Native diffs — file edits render in the editor's own diff/review UI.
Editor terminal — commands run in the IDE's terminal pane, when the editor advertises the terminal capability.
Permissions — tool approvals use the editor's permission prompts, and the session-mode dropdown maps to CODA's autonomy controls. The three modes are Default (ask before risky actions), Plan (CODA proposes without editing), and Accept Edits (apply file edits without prompting).
Troubleshooting
"command not found" / agent won't start — use the absolute path from which coda; don't rely on coda being on the editor's PATH.
Auth prompts / immediate failures — run coda once in a terminal to sign in (Prerequisites #2), then retry in the editor.

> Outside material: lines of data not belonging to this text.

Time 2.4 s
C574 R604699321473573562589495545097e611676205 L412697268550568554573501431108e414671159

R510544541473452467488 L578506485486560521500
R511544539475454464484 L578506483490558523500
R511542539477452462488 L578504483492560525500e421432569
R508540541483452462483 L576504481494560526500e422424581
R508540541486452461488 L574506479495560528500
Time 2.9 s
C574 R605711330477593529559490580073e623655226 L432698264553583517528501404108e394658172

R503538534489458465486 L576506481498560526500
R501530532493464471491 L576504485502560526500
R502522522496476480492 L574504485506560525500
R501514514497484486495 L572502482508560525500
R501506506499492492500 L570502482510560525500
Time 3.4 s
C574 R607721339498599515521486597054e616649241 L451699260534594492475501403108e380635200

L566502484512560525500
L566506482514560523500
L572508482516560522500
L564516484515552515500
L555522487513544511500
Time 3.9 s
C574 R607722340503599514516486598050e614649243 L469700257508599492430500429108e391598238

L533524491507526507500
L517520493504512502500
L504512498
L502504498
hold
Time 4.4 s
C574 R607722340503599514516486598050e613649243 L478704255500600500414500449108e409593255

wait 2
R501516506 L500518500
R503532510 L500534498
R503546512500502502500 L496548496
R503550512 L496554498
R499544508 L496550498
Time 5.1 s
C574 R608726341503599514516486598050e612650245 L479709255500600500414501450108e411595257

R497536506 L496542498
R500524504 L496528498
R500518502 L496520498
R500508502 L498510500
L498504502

coda --acp exits immediately with a config message — you have acp.enabled: false set; remove it or set it to true.
Notes
The config formats above follow the editors' official docs (Zed agent_servers, JetBrains ~/.jetbrains/acp.json) as of mid-2026. Check the linked pages if an editor changes its format.
ACP Registry one-click install is not yet available for CODA — use the manual config above. A registry listing is a planned follow-up.
View & Share Logs
CODA writes structured logs to disk so you can troubleshoot what happened in a session — and share a safe, redacted bundle with support when you need help. Secrets are scrubbed before anything is written, so logs are safe to read and share.
What you get
coda logs — a full-screen log viewer in your terminal, or a plain text / JSON stream when piped.
Filtering by level, service, and time, plus a live --follow tail.
Secret redaction at the source — tokens, keys, passwords, and Bearer/sk-/ghp_-style values never reach disk.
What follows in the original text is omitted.